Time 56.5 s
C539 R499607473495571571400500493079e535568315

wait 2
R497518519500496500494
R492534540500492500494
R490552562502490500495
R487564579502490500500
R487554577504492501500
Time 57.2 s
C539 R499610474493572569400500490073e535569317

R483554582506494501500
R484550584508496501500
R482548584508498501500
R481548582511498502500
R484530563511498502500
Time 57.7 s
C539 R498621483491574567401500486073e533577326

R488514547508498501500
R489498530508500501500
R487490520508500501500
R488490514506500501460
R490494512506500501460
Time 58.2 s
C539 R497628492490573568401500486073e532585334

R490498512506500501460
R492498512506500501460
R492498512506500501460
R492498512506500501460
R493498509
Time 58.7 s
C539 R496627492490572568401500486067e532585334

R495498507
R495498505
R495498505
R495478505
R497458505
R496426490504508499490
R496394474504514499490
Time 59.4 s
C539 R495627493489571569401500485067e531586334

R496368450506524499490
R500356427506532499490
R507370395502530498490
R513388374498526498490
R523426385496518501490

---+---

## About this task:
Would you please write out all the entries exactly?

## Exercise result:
Time 56.5 s
C539 R499607473495571571400500493079e535568315

wait 2
R497518519500496500494
R492534540500492500494
R490552562502490500495
R487564579502490500500
R487554577504492501500
Time 57.2 s
C539 R499610474493572569400500490073e535569317

R483554582506494501500
R484550584508496501500
R482548584508498501500
R481548582511498502500
R484530563511498502500
Time 57.7 s
C539 R498621483491574567401500486073e533577326

R488514547508498501500
R489498530508500501500
R487490520508500501500
R488490514506500501460
R490494512506500501460
Time 58.2 s
C539 R497628492490573568401500486073e532585334

R490498512506500501460
R492498512506500501460
R492498512506500501460
R492498512506500501460
R493498509
Time 58.7 s
C539 R496627492490572568401500486067e532585334

R495498507
R495498505
R495498505
R495478505
R497458505
R496426490504508499490
R496394474504514499490
Time 59.4 s
C539 R495627493489571569401500485067e531586334

R496368450506524499490
R500356427506532499490
R507370395502530498490
R513388374498526498490
R523426385496518501490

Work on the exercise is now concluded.